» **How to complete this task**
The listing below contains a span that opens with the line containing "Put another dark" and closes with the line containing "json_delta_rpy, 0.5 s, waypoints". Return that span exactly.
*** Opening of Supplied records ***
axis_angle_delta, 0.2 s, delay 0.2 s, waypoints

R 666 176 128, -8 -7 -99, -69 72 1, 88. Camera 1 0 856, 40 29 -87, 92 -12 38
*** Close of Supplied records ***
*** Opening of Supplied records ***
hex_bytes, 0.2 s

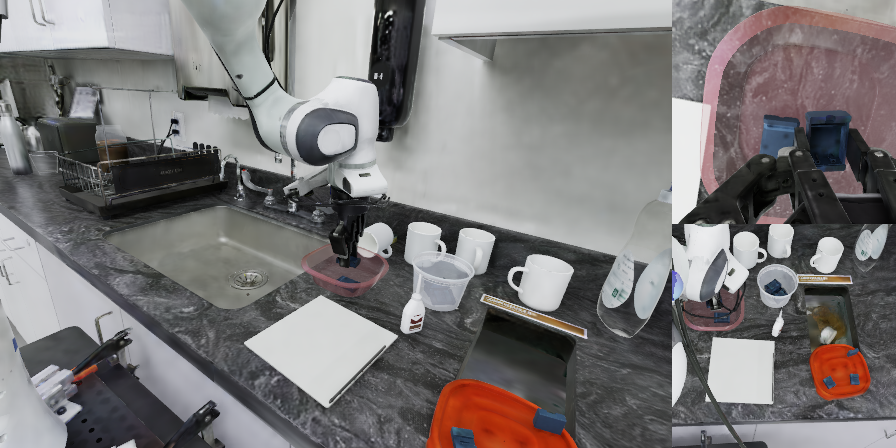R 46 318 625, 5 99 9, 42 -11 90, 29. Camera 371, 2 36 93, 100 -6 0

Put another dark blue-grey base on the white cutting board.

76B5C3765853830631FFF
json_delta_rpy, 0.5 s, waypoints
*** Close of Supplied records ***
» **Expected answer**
Put another dark blue-grey base on the white cutting board.

76B5C3765853830631FFF
json_delta_rpy, 0.5 s, waypoints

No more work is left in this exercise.